For the second election in a row, Americans have elected a mentally challenged man to the highest office in the land. I can agree with you that, in the past, people of questionable mental capability have been under-represented on the presidential ballot. I'm just saying, maybe this is a good thing. You see, "president" is a very difficult job. Maybe Bush was a wild success as the guy who collects the shopping carts in the Rainbow Foods parking lot on Sunday mornings, and maybe he was a huge hit as the guy who passes out all the free breadsticks at Fazoli's, but this is a whole new ballgame.

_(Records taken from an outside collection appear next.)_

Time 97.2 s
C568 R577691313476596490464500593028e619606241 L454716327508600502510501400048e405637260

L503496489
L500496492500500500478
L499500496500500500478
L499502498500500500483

It is clear that even if Bush was at one point intelligent and articulate, he is nowhere near that now. For his second term, I heard he was creating a new cabinet post for "Secretary of Wiping the Drool off my Face." I know, I know, if there's anything we've learned from There's Something about Mary, it's that watching mentally challenged people speak can be entertaining. But couldn't we just have Kerry be president, and then have him agree to appoint Bush as "Secretary of Slapstick" or "Secretary of Malapropisms?"
Well, that's all I can remember of the top of my head, but that's probably only about 10% of the total. I've said it before, voting is really not that important. If you don't want to do it, but you've been scared by the "every vote counts" folks, find a friend who's voting for the opposite candidate and agree to stay home.
Of course, there's a danger that your friend might try to cheat and sneak out to vote anyways. There is a simple solution for this: handcuffs. Handcuff your friend to his radiator, or if he doesn't have a radiator, chain him to a tree and tell the neighbors that he has rabies. Then, you can go vote, and your candidate will get a boost. Finally, do this with a hundred friends. This way, the person you like will get a hundred vote boost.
I was a little disappointed when I looked at the ballot this morning and didn't see the race between Patty Wetterling and Mark Kennedy. This campaign has been hilarious to watch because the commercials are ridiculous. Here is what I've learned from Kennedy's commercials. If he wins, he will strap on a machine gun and go kill all "the terrorists" himself. If Wetterling wins, she will spend most of her time baking cookies and cakes to give to "the terrorists," whom she will invite into our country to enjoy her delicious baked goods. Wetterling's ads basically say "Mark Kennedy is a liar. Okay, so I do like baking."
(At the debate)
Bush: My opponent, well, he likes to say he loves America, but his signs, well, green isn't one of the, you know, the colors are red, white and blue.
(Meanwhile, if Bush had a touch of orange on his signs)
Kerry: The president would like you to believe that he has America's interests in mind. What he won't tell you is that Halliburton received a no-bid contract to make his yard signs, and they painted them orange because that color has the highest profit margins.
Anyways, it has been suggested to me before that I run for state senate. That would be a good starting point to a solid political career, but unfortunately there are pictures of me that preclude me ever running for any public office above sanitation director. If I ever did gain prominence in some law making body, I would enact laws that require political candidates to use at least two colors that are not in the set of red, white, and blue. Some may see this as limiting free expression, but I see it as enforcing creativity.